Understanding what tools are actually doing is a foundation that changes little as tools evolve. Education is fundamentals, training is tool use.
HOWEVER, if tool or technology vendors publish training content in a structured and template compliant form, (like a software library is structured) an educator can link to the tech vendor content and then only the interface changes need to flow out both ways into the educational content and the tech vendor tool dependent content. This way the educator only references the template compliant package from the tech vendor and as tools change even radically the references from the educational material don’t break.

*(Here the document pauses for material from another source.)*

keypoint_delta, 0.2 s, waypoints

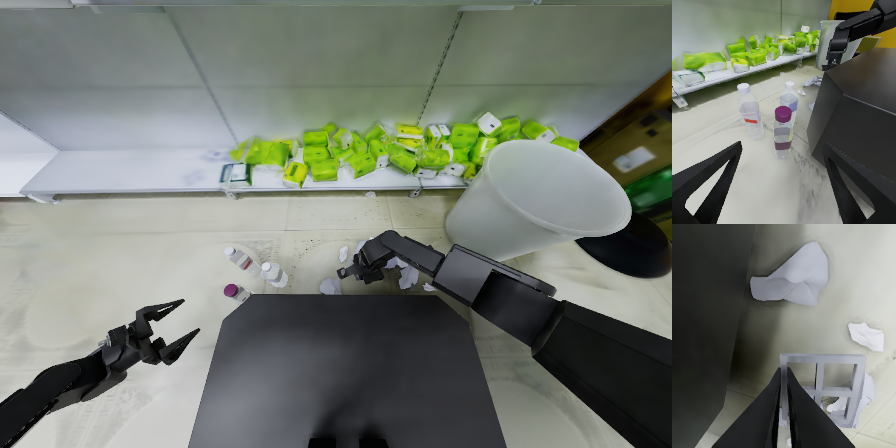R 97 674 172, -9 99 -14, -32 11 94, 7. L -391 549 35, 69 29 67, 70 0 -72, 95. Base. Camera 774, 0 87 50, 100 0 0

There is a need for an independent body to sit between these groups maintaining templates and promoting standard approaches to skill acquisition. Crazy idea perhaps but it could solve the problem of the overhead involved in Professors doing the tech vendors job. Also different vendors are forced to present their offering in an industry standard framework so it can be compared, evaluated, and made more accessible.
In summary, its in the interest of tech vendors to actively understand and support the role and skills of educators.
Tech vendors focus mostly on the benefits of their product. They want you to buy their product. Benefits are often high end expert level capabilities.
Whats needed is easy skill acquisition and low complexity. So many tools evolve into massively complex and intimidating fortresses. Little effort is made to support skill acquisition. I often avoid expensive tools because the effort barrier to achieve basis competence is just too high. Most of what we do is actually pretty simple.
When I started writing embedded code everything was easy to understand. Now IDEs are super capable but getting to the blinking LED or ‘hello-world’ point in some cases can take weeks not minutes. Novices get turned off and even worse never get to understand the fundamentals under the hood.
The AmpHour is a forum like no other. I dont know how you can monetise what you are doing but it is valuable to me and our profession.
For example I had a half hour discussion with a consultant today regarding a serious issue raised on TheAmpHour. (Professional Indemnity Insurance, no actuarial data to assess risk and provide meaningful insurance rates and binding valid coverage).
Thanks Chris for all you are doing,
TheStumbler says
You never mentioned … what was the convenient low power $10 USB-connected microcontroller dev board you selected?